Pembukaan penyeberangan sama sekali tidak ada hubungannya dengan aspek ekonomi atau kemanusiaan atau perbaikan kondisi kehidupan masyarakat, seperti yang dinyatakan dalam pernyataan tersebut. Ini adalah hal terakhir yang dipikirkan oleh para konspirator. Sungguh, persoalannya murni bersifat politis, yaitu membuat kaum revolusioner tunduk pada solusi penyerahan melalui permainan politik setelah kegagalan pertempuran militer, selain itu membuka penyeberangan sama artinya dengan melegitimasi rezim dan memberikan nafas kehidupan kepada rezim, serta ekonominya yang sedang runtuh.

Merupakan hal yang wajar jika dalam keadaan perang tidak ada hubungan ekonomi antar pihak-pihak yang bertikai. Tidak ada pertemuan antara yang benar dan yang salah, dan tidak ada pertemuan di tengah jalan. Setengah revolusi berakibat fatal dan setengah solusi ditolak. Revolusi kami adalah revolusi yang berideologi, bukan tuntutan untuk memperbaiki kondisi perbudakan. Kami telah membakar semua perahu dan sekarang menantikan solusi radikal yang akan memberikan imbalan atas pengorbanan yang telah dilakukan.

Sekadar duduk di meja perundingan dengan rezim tirani pada awal revolusi adalah sebuah kejahatan yang mengungkap pelakunya secara terbuka dan menganggapnya sebagai pengkhianat terhadap revolusi, agama, dan darah syuhada. Jadi apa yang berubah?!

Pemerintahan sementara (pemerintahan boneka) memiliki pernyataan yang kontradiktif. Setelah pembukaan penyeberangan, menurut Menteri Perekonomian pada tahun 2021, adalah “Kejahatan yang pelakunya harus dihukum,” dan pada tahun 2024 menjadi kepentingan “ekonomi dan kemanusiaan.”

Dapatkah orang-orang seperti ini dipercaya untuk memegang revolusi, agama, tanah dan kehormatan?! Bukankah Menteri Keuangan dan Ekonomi di Pemerintahan Sementara (pemerintahan boneka) Suriah, Dr. Abdul Hakim Al-Masry, sudah memperingatkan bahaya pembukaan perlintasan perbatasan dengan rezim kriminal di tahun 2021?!

Bukankah dia memperingatkan akan masuknya narkoba ke Suriah utara? Bahkan dia sendiri yang menyatakan: “Bahaya besar membuka perlintasan perbatasan dengan rezim kriminal, termasuk memfasilitasi masuknya teroris, agen rezim dan milisi musuh untuk melakukan aksi terorisme guna menggoyahkan wilayah yang telah dibebaskan, serta berupaya memfasilitasi perpindahan warga dari wilayah mereka ke wilayah yang telah dibebaskan dan migrasi mereka untuk mengosongkan wilayah tersebut dari penduduk aslinya, lalu merebutnya dengan berbagai dalih, sehingga memudahkan proses perubahan demografi?!

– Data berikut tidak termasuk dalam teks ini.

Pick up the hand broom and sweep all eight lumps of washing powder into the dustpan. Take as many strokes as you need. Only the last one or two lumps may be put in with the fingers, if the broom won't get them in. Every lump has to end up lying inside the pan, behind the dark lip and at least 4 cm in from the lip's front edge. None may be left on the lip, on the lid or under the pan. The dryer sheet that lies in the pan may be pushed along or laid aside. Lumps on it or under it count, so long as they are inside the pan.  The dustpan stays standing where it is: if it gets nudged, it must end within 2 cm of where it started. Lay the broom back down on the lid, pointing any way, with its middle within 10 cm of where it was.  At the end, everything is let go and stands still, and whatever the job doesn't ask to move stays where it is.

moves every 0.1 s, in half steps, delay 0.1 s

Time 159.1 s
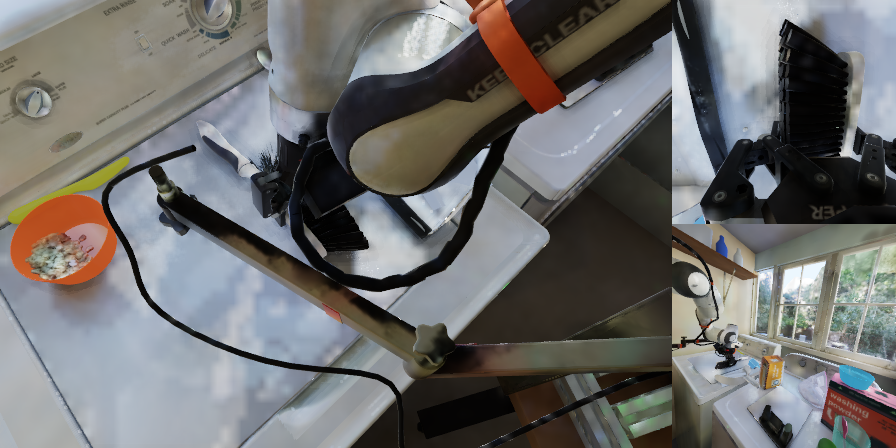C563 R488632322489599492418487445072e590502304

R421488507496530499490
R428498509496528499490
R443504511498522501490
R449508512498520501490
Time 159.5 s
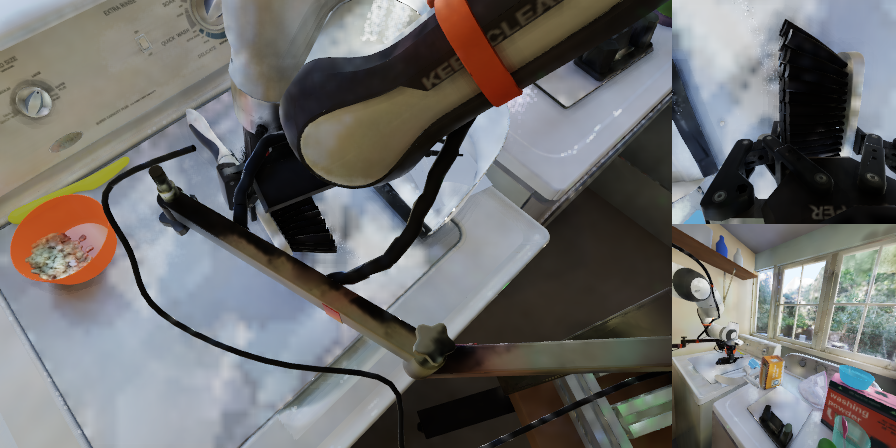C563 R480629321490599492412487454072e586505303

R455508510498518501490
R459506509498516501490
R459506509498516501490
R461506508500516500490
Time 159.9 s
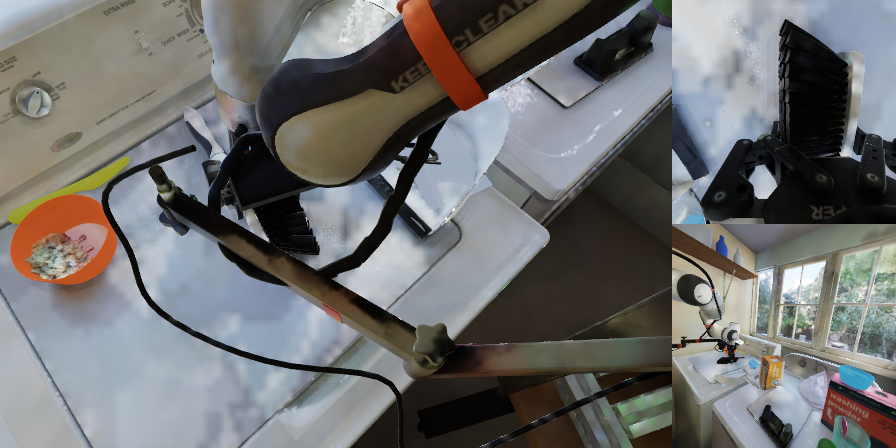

Bukankah dia sendiri yang mengatakan: Salah satu bahaya dari membuka penyeberangan adalah “Berkontribusi pada kebangkitan perekonomian rezim yang lumpuh dan memperbaikinya sebelum pemilu yang tidak sah, dan memasukkan dolar yang dibekukan, yang lebih berbahaya daripada dolar palsu … memasukkan ganja dan obat-obatan terlarang adalah satu-satunya sumber untuk mengamankan mata uang keras bagi rezim tersebut, serta menyelundupkan mata uang keras ke wilayah-wilayah rezim, yang tidak memiliki mata uang keras karena tidak mampu mengimpor bahan-bahan pokok, sehingga rezim akan mengamankan barang-barang tersebut melalui wilayah-wilayah yang dibebaskan dengan menukarkan mata uangnya yang sudah habis masa berlakunya, selanjutnya mengambil produksinya dengan imbalan uang kertas yang tidak berharga, juga akan membuat wilayah ini terkena risiko sanksi berdasarkan Undang-Undang Perlindungan Sipil (Undang-Undang Caesar), harga-harga di wilayah yang dibebaskan akan meningkat secara signifikan, dan rezim juga akan mendapatkan keuntungan dari cukai mobil, barang-barang yang melebihi kebutuhannya akan diekspor ke wilayah utara, dan keuntungan yang diperoleh sejumlah “pedagang perang” dari pembukaan penyeberangan akan dibayar oleh rakyat, karena mereka akan membayar pajak yang akan dikenakan oleh mereka yang bertanggung jawab membuka penyeberangan itu?!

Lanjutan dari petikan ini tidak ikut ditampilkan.